Recall that Bhutto’s attorney also chose not to argue the suit against Musharraf’s election as president; another sign that the PPP is party to a new U.S-brokered deal to let Musharraf have the presidency in return for “taking off the uniform” and governing as a civilian and smoothing the path to January parliamentary elections.

So everybody’s priority (except the hapless Pakistani lawyers’) for Pakistan is not democracy; it’s to prevent democracy from screwing up a power-sharing deal that the U.S., Bhutto, and Musharraf all want to see go ahead—even though they all hate and mistrust each other.

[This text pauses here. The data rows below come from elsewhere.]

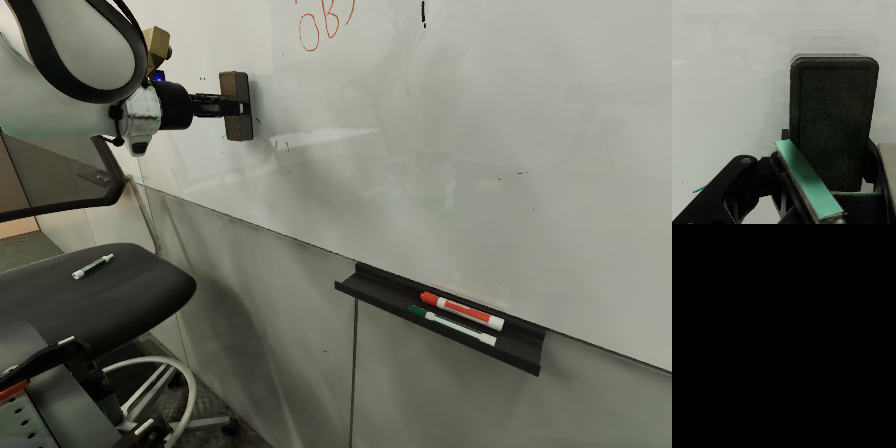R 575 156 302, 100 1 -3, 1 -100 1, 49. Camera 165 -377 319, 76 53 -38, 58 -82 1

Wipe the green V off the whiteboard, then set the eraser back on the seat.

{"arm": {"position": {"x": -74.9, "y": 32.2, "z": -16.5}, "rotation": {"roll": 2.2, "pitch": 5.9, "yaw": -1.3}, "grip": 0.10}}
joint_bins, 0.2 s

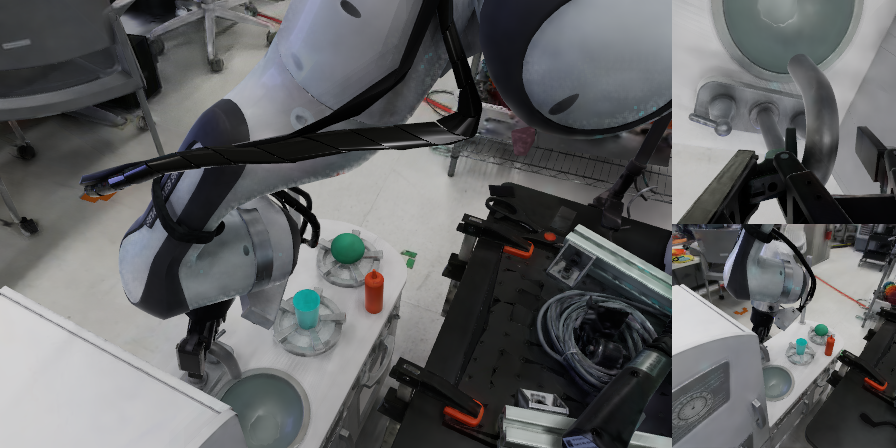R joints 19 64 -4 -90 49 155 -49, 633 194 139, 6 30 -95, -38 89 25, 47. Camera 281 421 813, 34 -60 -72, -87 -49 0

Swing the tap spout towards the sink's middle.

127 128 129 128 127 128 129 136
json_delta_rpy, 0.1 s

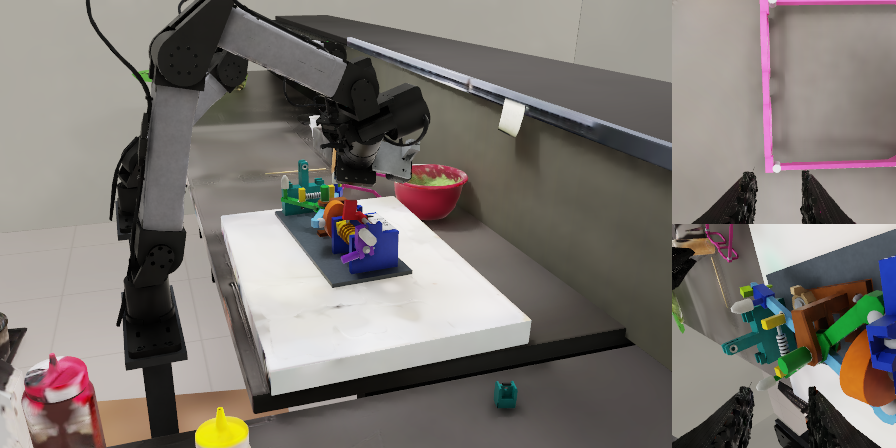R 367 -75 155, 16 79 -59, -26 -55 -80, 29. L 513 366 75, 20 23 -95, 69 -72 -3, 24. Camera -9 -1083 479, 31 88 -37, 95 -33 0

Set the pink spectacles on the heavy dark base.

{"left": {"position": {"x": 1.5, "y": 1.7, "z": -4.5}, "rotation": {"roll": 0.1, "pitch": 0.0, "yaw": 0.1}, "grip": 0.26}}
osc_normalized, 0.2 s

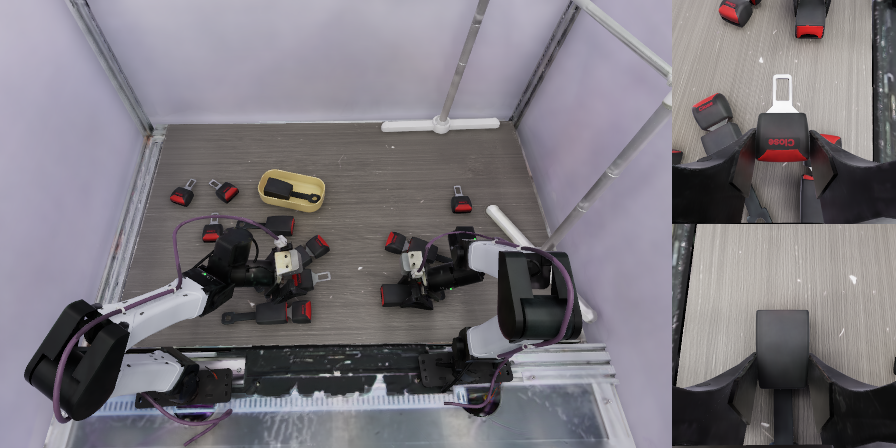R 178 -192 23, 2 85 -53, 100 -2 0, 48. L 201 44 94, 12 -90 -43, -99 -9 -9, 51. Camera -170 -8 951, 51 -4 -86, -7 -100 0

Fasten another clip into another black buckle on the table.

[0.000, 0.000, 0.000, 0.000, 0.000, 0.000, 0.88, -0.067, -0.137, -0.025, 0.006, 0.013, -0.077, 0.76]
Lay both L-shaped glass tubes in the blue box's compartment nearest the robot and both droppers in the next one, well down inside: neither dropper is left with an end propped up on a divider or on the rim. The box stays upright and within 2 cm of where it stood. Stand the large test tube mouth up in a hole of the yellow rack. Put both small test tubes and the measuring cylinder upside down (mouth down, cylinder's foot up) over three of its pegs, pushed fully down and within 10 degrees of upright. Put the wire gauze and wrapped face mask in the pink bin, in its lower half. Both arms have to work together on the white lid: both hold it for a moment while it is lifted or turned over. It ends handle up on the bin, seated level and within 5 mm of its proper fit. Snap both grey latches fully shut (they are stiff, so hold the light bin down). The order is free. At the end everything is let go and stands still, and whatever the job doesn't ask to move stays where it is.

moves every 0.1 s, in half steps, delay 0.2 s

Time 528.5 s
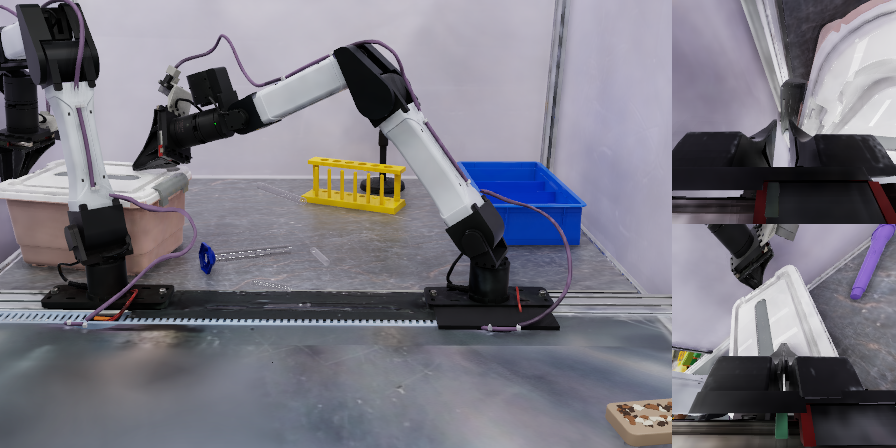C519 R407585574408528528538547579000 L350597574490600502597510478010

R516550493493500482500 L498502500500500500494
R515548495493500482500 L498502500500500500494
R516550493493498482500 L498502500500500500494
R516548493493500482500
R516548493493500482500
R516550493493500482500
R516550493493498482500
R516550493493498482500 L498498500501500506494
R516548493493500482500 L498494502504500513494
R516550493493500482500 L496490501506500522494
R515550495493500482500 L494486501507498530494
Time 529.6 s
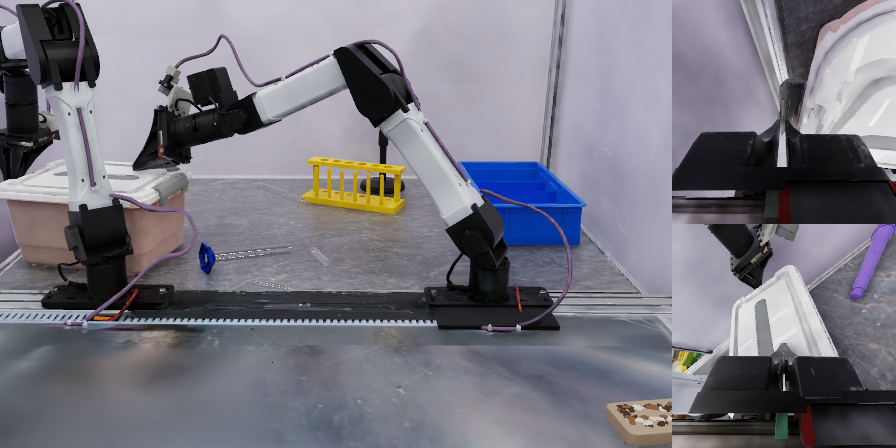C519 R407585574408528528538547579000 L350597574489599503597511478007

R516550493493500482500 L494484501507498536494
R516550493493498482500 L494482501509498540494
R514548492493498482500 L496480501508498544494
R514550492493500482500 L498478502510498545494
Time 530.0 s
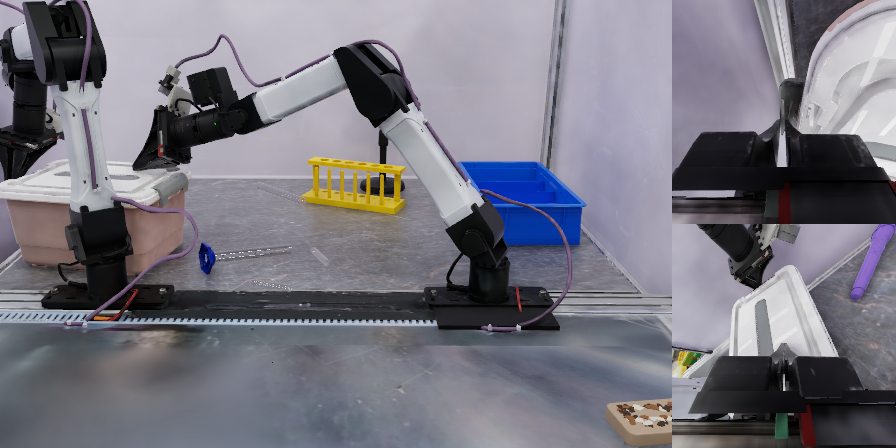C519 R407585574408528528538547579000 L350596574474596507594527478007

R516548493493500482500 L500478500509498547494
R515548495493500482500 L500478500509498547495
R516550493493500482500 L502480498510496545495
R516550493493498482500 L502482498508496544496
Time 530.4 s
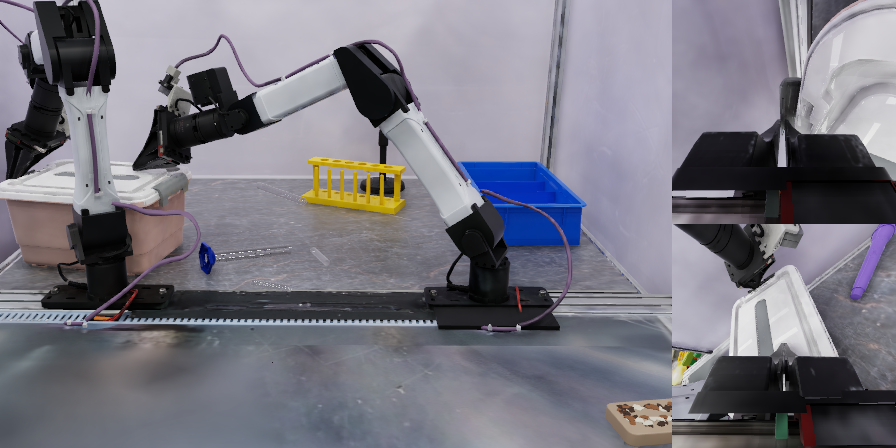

Finally, the great game continues...

Bhutto, in an effort to maintain her street cred and to keep the threat of a legal challenge to Musharraf’s presidency alive, had, while refusing to argue the election case, also refused to confirm the legality of Musharraf’s presidency.

Well, if Benazir wants to keep Mush in legal limbo, well, he'll return the favor.

In a tit-for-tat move, Musharraf’s attorney general announces that the amnesty that Musharraf granted Bhutto on graft charges as part of the original power-sharing deal maybe has a bit of a problem:

Former premier Benazir Bhutto may soon face the same corruption cases that forced her into exile for eight years as the amnesty [National Reconciliation Order] lifting the charges was likely to be overturned, said Attorney General (AG) Malik Qayyum.

Five writs have been issued against the amnesty in the Supreme Court and it would not survive the challenge, Qayyum told The Sunday Times.President Pervez Musharraf had granted the amnesty to Bhutto by promulgating the National Reconciliation Order (NRO) ahead of her return to the country on October 18.

NRO not ‘happily worded’: “I don’t think it [amnesty] will survive the challenge,” Qayyum said. “Whoever drafted it, it was not happily worded. Only the courts can decide to throw charges out, not governments.”

Take that!

And on with the games!

1 comment:

Asad said...

happily worded ?? I am gong to email my co-workers with that from now on.

Your email was saddly-worded as such I can not help you.